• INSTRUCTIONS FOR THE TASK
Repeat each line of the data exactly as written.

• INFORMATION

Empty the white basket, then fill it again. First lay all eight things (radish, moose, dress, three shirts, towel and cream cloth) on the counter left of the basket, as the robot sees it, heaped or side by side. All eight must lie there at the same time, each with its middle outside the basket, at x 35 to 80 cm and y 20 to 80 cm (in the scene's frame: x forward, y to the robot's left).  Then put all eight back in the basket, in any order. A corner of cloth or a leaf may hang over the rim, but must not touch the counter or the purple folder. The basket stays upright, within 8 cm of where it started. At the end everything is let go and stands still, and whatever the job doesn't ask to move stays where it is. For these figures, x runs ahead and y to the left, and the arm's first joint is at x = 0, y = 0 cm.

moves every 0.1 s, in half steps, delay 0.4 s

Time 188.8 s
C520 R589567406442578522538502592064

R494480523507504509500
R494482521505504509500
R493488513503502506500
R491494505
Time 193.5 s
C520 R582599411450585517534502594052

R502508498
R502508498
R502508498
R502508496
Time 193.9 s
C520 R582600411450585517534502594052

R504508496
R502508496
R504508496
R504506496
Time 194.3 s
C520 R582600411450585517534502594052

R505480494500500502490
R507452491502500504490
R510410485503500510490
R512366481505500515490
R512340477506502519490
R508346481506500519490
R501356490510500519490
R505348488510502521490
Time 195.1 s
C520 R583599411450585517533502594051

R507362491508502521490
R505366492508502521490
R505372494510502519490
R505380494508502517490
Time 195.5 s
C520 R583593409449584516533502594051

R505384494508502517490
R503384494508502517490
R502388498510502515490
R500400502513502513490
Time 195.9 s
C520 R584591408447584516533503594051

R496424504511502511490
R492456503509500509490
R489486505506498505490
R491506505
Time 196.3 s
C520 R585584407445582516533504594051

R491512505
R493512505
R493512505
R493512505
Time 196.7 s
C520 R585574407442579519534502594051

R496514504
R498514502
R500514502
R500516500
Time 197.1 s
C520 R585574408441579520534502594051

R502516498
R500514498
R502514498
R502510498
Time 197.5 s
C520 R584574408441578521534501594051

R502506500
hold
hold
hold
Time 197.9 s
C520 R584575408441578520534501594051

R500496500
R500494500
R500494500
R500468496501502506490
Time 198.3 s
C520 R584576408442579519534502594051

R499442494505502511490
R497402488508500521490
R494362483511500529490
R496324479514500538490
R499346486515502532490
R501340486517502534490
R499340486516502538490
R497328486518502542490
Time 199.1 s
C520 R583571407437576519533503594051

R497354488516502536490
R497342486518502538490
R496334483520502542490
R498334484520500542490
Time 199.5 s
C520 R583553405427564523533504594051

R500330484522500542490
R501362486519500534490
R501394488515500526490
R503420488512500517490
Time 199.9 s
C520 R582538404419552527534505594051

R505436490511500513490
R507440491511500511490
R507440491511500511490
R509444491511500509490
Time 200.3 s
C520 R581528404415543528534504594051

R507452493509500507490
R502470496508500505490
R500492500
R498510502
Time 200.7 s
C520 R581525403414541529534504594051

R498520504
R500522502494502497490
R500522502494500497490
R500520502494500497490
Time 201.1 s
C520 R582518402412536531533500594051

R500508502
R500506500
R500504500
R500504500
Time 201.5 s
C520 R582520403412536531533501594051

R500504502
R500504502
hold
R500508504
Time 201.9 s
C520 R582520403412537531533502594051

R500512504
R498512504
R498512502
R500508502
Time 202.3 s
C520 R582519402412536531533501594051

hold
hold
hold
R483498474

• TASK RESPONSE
Empty the white basket, then fill it again. First lay all eight things (radish, moose, dress, three shirts, towel and cream cloth) on the counter left of the basket, as the robot sees it, heaped or side by side. All eight must lie there at the same time, each with its middle outside the basket, at x 35 to 80 cm and y 20 to 80 cm (in the scene's frame: x forward, y to the robot's left).  Then put all eight back in the basket, in any order. A corner of cloth or a leaf may hang over the rim, but must not touch the counter or the purple folder. The basket stays upright, within 8 cm of where it started. At the end everything is let go and stands still, and whatever the job doesn't ask to move stays where it is. For these figures, x runs ahead and y to the left, and the arm's first joint is at x = 0, y = 0 cm.

moves every 0.1 s, in half steps, delay 0.4 s

Time 188.8 s
C520 R589567406442578522538502592064

R494480523507504509500
R494482521505504509500
R493488513503502506500
R491494505
Time 193.5 s
C520 R582599411450585517534502594052

R502508498
R502508498
R502508498
R502508496
Time 193.9 s
C520 R582600411450585517534502594052

R504508496
R502508496
R504508496
R504506496
Time 194.3 s
C520 R582600411450585517534502594052

R505480494500500502490
R507452491502500504490
R510410485503500510490
R512366481505500515490
R512340477506502519490
R508346481506500519490
R501356490510500519490
R505348488510502521490
Time 195.1 s
C520 R583599411450585517533502594051

R507362491508502521490
R505366492508502521490
R505372494510502519490
R505380494508502517490
Time 195.5 s
C520 R583593409449584516533502594051

R505384494508502517490
R503384494508502517490
R502388498510502515490
R500400502513502513490
Time 195.9 s
C520 R584591408447584516533503594051

R496424504511502511490
R492456503509500509490
R489486505506498505490
R491506505
Time 196.3 s
C520 R585584407445582516533504594051

R491512505
R493512505
R493512505
R493512505
Time 196.7 s
C520 R585574407442579519534502594051

R496514504
R498514502
R500514502
R500516500
Time 197.1 s
C520 R585574408441579520534502594051

R502516498
R500514498
R502514498
R502510498
Time 197.5 s
C520 R584574408441578521534501594051

R502506500
hold
hold
hold
Time 197.9 s
C520 R584575408441578520534501594051

R500496500
R500494500
R500494500
R500468496501502506490
Time 198.3 s
C520 R584576408442579519534502594051

R499442494505502511490
R497402488508500521490
R494362483511500529490
R496324479514500538490
R499346486515502532490
R501340486517502534490
R499340486516502538490
R497328486518502542490
Time 199.1 s
C520 R583571407437576519533503594051

R497354488516502536490
R497342486518502538490
R496334483520502542490
R498334484520500542490
Time 199.5 s
C520 R583553405427564523533504594051

R500330484522500542490
R501362486519500534490
R501394488515500526490
R503420488512500517490
Time 199.9 s
C520 R582538404419552527534505594051

R505436490511500513490
R507440491511500511490
R507440491511500511490
R509444491511500509490
Time 200.3 s
C520 R581528404415543528534504594051

R507452493509500507490
R502470496508500505490
R500492500
R498510502
Time 200.7 s
C520 R581525403414541529534504594051

R498520504
R500522502494502497490
R500522502494500497490
R500520502494500497490
Time 201.1 s
C520 R582518402412536531533500594051

R500508502
R500506500
R500504500
R500504500
Time 201.5 s
C520 R582520403412536531533501594051

R500504502
R500504502
hold
R500508504
Time 201.9 s
C520 R582520403412537531533502594051

R500512504
R498512504
R498512502
R500508502
Time 202.3 s
C520 R582519402412536531533501594051

hold
hold
hold
R483498474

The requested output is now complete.